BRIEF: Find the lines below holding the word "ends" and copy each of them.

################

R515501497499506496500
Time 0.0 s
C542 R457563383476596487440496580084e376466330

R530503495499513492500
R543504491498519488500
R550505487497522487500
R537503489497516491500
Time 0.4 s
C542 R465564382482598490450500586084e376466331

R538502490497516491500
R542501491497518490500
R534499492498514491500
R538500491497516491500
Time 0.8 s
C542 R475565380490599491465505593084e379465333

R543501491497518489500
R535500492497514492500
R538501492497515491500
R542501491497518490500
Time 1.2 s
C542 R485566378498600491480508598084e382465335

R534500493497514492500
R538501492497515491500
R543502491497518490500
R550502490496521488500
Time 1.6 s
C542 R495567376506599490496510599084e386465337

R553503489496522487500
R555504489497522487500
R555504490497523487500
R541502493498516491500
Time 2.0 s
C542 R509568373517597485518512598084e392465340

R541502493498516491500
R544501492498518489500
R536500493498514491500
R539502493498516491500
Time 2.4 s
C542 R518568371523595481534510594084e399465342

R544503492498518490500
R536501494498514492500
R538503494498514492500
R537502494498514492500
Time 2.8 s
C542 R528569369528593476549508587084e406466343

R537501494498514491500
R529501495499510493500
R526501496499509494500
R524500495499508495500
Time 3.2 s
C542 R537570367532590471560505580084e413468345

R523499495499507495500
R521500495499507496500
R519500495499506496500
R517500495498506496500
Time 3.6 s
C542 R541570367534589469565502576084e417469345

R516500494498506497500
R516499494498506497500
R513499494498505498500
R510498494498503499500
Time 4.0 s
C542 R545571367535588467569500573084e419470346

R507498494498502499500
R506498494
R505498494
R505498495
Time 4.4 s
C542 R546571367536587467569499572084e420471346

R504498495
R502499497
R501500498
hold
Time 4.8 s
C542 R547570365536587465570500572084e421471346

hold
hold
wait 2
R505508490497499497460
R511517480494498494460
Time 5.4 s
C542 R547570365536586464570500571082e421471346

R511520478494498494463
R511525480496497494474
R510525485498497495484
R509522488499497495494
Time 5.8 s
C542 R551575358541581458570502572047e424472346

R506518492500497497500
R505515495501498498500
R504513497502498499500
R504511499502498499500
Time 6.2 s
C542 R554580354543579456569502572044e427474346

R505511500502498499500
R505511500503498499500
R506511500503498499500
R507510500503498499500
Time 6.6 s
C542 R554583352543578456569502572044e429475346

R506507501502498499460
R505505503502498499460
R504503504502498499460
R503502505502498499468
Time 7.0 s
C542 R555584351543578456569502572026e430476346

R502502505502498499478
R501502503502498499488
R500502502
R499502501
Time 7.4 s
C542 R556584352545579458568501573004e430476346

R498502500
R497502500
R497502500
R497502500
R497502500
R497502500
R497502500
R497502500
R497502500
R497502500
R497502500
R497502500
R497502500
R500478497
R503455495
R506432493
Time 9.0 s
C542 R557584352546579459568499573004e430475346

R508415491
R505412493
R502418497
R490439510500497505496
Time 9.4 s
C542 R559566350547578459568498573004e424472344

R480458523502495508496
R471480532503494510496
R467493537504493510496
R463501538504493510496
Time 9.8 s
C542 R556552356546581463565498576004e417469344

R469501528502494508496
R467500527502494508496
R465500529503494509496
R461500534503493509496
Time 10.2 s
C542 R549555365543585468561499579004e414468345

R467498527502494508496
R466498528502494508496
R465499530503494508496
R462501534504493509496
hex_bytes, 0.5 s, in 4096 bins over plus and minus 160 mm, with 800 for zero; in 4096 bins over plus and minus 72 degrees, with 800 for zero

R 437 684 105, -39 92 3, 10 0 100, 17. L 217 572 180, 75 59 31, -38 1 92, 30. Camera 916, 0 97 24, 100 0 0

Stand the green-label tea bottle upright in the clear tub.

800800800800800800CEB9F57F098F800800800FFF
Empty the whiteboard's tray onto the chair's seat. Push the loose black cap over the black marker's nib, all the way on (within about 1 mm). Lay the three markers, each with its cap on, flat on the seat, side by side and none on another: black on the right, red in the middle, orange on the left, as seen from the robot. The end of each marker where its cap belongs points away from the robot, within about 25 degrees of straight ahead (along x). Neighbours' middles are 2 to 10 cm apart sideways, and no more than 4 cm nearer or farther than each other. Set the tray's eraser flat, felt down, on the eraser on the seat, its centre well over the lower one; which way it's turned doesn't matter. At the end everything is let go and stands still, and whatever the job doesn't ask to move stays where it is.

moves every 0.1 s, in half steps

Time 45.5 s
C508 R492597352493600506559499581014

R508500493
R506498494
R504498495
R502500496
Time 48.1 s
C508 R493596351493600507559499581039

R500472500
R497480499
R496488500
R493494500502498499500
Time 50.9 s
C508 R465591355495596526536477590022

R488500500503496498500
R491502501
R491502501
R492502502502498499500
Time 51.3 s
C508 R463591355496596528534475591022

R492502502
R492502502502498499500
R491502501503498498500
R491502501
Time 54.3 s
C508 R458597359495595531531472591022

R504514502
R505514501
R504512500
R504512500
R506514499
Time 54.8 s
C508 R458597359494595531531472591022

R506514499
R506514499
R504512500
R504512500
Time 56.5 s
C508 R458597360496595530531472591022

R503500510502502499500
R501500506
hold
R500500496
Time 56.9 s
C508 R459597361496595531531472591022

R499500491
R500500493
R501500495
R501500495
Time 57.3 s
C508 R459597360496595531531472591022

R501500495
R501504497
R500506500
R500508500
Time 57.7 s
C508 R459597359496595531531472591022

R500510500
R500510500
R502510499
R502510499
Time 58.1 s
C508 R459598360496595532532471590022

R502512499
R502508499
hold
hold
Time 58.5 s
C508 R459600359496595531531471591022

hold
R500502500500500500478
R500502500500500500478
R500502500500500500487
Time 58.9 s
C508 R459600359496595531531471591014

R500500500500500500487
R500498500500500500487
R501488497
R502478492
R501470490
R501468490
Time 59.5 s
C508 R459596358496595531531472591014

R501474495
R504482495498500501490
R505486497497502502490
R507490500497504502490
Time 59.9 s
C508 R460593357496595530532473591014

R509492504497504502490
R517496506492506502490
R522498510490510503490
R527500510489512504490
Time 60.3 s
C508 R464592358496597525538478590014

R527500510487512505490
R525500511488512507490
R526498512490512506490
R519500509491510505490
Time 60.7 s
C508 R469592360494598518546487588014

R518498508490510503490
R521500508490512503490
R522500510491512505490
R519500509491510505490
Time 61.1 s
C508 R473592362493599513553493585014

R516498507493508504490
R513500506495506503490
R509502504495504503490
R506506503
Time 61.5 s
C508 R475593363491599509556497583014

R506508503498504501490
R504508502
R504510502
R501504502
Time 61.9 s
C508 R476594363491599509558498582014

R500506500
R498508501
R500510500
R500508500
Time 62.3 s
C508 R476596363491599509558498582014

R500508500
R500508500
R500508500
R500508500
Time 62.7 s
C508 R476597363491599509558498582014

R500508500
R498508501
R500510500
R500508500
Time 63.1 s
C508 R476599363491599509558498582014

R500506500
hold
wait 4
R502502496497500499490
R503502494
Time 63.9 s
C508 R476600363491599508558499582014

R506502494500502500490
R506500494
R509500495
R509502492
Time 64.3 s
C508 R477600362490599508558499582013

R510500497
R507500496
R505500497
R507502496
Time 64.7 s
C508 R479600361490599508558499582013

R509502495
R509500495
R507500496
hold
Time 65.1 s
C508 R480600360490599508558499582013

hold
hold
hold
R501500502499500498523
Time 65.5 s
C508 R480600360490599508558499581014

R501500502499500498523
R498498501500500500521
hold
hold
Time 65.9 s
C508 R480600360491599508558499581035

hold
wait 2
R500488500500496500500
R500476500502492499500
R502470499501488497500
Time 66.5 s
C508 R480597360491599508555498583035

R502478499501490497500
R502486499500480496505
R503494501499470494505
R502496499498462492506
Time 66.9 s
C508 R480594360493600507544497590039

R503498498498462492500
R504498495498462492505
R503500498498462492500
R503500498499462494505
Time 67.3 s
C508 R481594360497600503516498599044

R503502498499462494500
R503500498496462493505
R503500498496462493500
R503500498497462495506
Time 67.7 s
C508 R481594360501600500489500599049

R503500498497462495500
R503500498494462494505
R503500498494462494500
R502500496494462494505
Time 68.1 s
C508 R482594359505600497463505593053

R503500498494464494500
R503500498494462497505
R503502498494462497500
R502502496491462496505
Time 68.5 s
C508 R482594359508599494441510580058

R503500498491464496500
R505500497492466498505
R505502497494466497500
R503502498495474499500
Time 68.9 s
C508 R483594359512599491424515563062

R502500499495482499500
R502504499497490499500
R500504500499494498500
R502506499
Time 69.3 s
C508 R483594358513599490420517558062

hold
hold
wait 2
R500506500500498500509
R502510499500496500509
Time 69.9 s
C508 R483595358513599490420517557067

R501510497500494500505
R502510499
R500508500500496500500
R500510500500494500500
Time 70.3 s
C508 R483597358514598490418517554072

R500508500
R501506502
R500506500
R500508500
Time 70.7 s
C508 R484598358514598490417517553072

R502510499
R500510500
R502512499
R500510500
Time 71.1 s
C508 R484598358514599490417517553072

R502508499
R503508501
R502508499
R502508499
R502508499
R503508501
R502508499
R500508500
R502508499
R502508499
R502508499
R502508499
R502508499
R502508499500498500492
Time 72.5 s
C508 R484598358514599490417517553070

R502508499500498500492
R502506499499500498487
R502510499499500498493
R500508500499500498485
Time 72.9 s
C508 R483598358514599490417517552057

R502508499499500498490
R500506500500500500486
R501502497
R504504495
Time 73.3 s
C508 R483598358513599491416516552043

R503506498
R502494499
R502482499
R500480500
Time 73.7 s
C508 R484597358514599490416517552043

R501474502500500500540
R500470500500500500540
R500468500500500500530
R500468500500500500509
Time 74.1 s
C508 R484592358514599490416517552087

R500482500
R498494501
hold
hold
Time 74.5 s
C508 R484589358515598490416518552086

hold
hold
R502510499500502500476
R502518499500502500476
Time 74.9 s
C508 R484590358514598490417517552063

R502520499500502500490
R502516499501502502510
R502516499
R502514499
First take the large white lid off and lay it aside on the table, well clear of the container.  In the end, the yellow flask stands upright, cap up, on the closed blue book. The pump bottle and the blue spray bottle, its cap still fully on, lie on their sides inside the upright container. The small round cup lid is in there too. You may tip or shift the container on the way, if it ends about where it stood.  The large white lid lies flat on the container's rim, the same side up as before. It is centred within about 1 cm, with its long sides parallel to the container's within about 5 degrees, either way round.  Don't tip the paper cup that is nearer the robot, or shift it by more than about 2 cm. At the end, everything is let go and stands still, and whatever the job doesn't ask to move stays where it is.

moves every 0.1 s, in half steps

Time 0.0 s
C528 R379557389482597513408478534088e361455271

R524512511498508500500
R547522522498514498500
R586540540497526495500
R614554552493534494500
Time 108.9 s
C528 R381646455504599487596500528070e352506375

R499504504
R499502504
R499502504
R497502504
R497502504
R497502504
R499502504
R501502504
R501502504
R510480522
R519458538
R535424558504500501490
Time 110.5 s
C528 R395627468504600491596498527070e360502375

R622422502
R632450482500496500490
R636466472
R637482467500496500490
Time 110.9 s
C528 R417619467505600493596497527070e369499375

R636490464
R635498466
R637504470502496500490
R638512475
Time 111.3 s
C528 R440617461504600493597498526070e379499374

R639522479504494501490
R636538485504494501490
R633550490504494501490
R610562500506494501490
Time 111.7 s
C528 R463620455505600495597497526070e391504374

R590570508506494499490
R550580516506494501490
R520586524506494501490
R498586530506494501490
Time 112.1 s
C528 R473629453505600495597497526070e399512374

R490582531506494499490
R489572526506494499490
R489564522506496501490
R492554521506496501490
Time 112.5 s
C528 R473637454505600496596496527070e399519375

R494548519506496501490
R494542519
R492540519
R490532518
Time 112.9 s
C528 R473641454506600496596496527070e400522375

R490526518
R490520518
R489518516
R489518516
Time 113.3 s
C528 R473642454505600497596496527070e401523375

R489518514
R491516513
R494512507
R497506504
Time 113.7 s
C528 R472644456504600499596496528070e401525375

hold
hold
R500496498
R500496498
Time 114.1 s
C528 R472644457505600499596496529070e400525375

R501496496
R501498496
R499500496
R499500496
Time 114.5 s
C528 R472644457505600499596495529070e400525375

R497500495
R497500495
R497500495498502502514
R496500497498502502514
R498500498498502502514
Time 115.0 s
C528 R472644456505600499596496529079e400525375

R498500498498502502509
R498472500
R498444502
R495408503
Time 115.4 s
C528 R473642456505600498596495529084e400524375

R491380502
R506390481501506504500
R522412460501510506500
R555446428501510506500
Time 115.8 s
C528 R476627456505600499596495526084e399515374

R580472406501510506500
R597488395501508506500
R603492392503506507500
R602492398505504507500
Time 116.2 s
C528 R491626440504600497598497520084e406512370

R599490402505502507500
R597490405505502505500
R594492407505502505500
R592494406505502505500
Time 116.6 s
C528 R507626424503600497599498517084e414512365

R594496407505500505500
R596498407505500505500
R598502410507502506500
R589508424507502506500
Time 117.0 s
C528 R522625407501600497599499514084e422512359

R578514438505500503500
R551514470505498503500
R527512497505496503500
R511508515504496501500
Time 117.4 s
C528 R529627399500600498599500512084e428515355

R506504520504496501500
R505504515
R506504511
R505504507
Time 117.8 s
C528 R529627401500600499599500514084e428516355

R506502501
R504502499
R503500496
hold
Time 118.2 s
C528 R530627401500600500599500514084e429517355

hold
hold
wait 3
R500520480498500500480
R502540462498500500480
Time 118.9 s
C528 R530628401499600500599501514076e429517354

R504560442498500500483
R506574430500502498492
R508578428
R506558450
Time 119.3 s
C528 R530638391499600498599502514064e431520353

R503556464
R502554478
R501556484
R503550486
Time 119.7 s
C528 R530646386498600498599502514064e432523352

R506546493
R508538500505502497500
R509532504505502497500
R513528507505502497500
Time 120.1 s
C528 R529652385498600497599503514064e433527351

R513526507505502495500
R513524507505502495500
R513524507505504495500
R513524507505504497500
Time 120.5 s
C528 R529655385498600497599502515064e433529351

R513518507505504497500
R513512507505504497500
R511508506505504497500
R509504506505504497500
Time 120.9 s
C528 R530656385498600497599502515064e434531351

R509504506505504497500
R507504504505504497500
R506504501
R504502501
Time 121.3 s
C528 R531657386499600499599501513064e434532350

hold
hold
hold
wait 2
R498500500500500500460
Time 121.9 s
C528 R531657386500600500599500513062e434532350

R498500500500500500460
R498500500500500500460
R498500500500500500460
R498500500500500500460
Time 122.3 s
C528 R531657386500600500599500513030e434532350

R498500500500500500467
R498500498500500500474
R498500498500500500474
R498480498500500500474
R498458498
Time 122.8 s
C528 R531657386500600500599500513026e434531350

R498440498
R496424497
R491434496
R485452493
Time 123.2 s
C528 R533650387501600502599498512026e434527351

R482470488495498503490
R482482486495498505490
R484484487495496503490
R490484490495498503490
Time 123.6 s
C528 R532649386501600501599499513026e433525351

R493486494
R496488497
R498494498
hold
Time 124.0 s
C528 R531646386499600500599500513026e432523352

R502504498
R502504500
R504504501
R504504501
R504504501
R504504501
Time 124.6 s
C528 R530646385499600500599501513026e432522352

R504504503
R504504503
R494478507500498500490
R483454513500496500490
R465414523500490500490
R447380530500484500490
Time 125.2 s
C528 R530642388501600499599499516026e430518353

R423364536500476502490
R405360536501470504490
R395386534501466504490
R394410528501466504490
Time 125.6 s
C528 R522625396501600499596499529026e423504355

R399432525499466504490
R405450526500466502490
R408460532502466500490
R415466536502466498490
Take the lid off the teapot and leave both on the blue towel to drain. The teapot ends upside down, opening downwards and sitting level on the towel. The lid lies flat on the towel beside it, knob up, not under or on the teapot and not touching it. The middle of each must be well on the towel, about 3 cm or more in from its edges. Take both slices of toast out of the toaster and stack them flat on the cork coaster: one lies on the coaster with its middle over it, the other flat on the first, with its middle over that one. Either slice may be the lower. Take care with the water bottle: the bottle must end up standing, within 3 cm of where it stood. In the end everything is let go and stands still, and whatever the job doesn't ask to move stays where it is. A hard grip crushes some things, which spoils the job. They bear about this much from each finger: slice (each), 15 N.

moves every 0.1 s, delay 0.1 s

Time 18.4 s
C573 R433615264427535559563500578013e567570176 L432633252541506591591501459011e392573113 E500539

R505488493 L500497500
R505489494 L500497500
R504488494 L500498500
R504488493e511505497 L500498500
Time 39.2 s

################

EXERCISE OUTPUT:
First take the large white lid off and lay it aside on the table, well clear of the container.  In the end, the yellow flask stands upright, cap up, on the closed blue book. The pump bottle and the blue spray bottle, its cap still fully on, lie on their sides inside the upright container. The small round cup lid is in there too. You may tip or shift the container on the way, if it ends about where it stood.  The large white lid lies flat on the container's rim, the same side up as before. It is centred within about 1 cm, with its long sides parallel to the container's within about 5 degrees, either way round.  Don't tip the paper cup that is nearer the robot, or shift it by more than about 2 cm. At the end, everything is let go and stands still, and whatever the job doesn't ask to move stays where it is.
Take the lid off the teapot and leave both on the blue towel to drain. The teapot ends upside down, opening downwards and sitting level on the towel. The lid lies flat on the towel beside it, knob up, not under or on the teapot and not touching it. The middle of each must be well on the towel, about 3 cm or more in from its edges. Take both slices of toast out of the toaster and stack them flat on the cork coaster: one lies on the coaster with its middle over it, the other flat on the first, with its middle over that one. Either slice may be the lower. Take care with the water bottle: the bottle must end up standing, within 3 cm of where it stood. In the end everything is let go and stands still, and whatever the job doesn't ask to move stays where it is. A hard grip crushes some things, which spoils the job. They bear about this much from each finger: slice (each), 15 N.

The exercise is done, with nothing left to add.